The New York Subway.

Now, let me set this straight. I like the London Underground. I actually enjoy using it, and am not one of the many Londoners who slag it off every time something breaks. It’s old, things like that are going to happen, and I can accept that- there’s no point in getting stressed about it (unless I get stuck at that signal just outside Seven Sisters when it’s crowded and I’m stood up- for some reason, it just makes me uncomfortable).

I also have a minor obsession with it. Some of you will know about my pointless little trips around it, but don’t worry- I’m not sad enough to be classified as a trainspotter (yet).

One of the things I was looking forward to was getting to grips with a whole different beast- the New York Subway. It’s much bigger than London’s, and it runs 24 hours (something which is, sadly, impossible back home), and should (in theory) be utterly wonderful.

But it isn’t. It’s rubbish.

Granted, it lacks the weirdos that inhabit Paris’s Metro system, but the first hint that this isn’t going to be plain sailing is this free ‘pocket-size’ map, which is the size of a small country.

Not only is it massive, but it’s also ridiculously confusing. For example, let’s say you wanted to go to 23rd St. The logical thing would be to go to 23rd St station, right?

Five different stations, five different lines. Actually, no- make that seventeen lines, because some moron thought, ‘oooh- wouldn’t it be great if four lines shared the same color?’

Well, two things to him. Firstly, it’s ‘colour.’ Secondly, you, sir, are an idiot. It’s the most stupid possible way of mapping numerous different routes. I don’t care if they run on the same track for large portions of the line- some of them don’t actually stop at all the stations on that route! How the hell am I supposed to know that?!

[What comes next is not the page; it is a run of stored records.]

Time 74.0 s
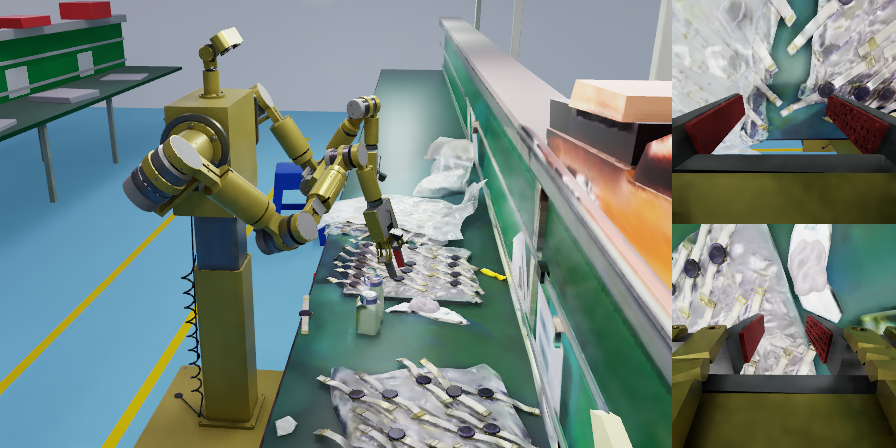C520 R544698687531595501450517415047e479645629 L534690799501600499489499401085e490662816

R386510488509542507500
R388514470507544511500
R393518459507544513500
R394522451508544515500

It’s therefore safe to assume, then, that it’s also the same moron who decided not to bother putting up signs on the platforms telling you where you’re going- or even where you are, for that matter. There’s a sign that says ‘Uptown’ or ‘Downtown,’ complete with the terminus, but forgetting to mention where else the trains stop. There are hardly any maps on the platforms (or in the ticket offices either, for that matter), there are express and local trains that run side by side (meaning you need to switch platforms to go in the opposite direction), nobody seems to know which stations the express trains skip (unless you can find the one bit of A4 paper stuck to one of the hundreds of pillars on the seemingly endless and overcrowded platforms), and the whole thing is just disorganised chaos.

There’s no ‘escalator etiquette.’ If you’re in a hurry and want to walk up the escalator (or you just want to go slightly faster than the pathetically slow speed they run at), you can’t. You’ll find your path blocked on both sides by people who aren’t going to move for you. They’re generally the ones who shoved you out of the way to get on the thing in the first place.

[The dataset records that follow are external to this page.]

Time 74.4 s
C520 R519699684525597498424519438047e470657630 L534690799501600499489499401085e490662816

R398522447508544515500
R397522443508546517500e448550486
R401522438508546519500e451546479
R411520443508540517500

Then, there’s the ‘regularity’ issue. Even on one of the four line platforms, it’s not uncommon to sit there for 15 minutes with NO trains whatsoever passing through (either express OR local). And there’s no indicator boards to say how long you’re going to be stuck there sulking, and only the occasional unintelligible tannoy message at certain station, telling you your train is miles away. It’s usually around this point that ‘the subway’ becomes ‘the bloody subway,’ before becoming something slightly less polite.

I’ve tried to get along with it- I really have. I’m generally quite good at getting to grips with things like this, but even after two whole weeks here, the whole thing STILL makes no sense. But the odd thing is that the only people I’ve heard complaining about it have all been British.

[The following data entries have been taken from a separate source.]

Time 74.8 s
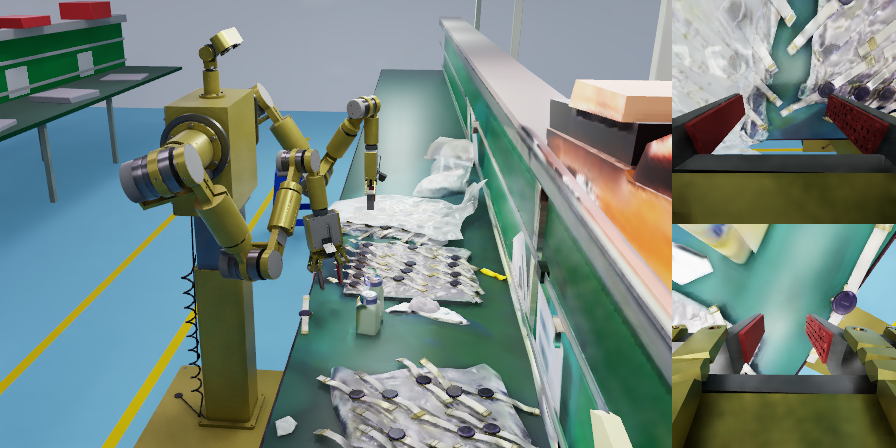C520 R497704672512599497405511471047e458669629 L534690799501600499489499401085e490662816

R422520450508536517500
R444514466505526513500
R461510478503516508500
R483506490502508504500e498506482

So, what does that suggest? Are Americans just more tolerant of things being rubbish, or are the British a nation of whingers? Either way, I’d be curious to see what some of these people are like next time there’s a delay on the Piccadilly.


~ by chrispresswell on January 10, 2008.

7 Responses to “The New York Subway.”

  1. Preparing for all of this y’know, Chris! So i take it you’re now off on your next port of call?

  2. Makes the tube look brilliant in comparison, doesn’t it? 🙂

  3. Think I’d just get a cab…

  4. Yes Americans are more tolerant of things being rubbish. We expect things to suck, and totally surprised in the event that they don’t, which is rare. Just try taking public transport in LA, and let me know what you think of it….. Oh and Yes you British complain more, you expect things to work, and are always dissapointed when they don’t. It’s all about lowering your expectations!

  5. […] The New York Subway. […]


  7. Yep, you’re right, the Subway is rubbish. BUT, you can travel anywhere you like for less than two dollars a day. That’s less than one British pound. Whereas the London Underground is fucking expensive. Me, I’d rather pay more and have a better Subway here in NYC, but not everyone has my middle-class bank salary and I think it’s kind of absurd how much Londoners, particularly those on the periphery – zones 5, 6 and beyond, have to pay to get to work.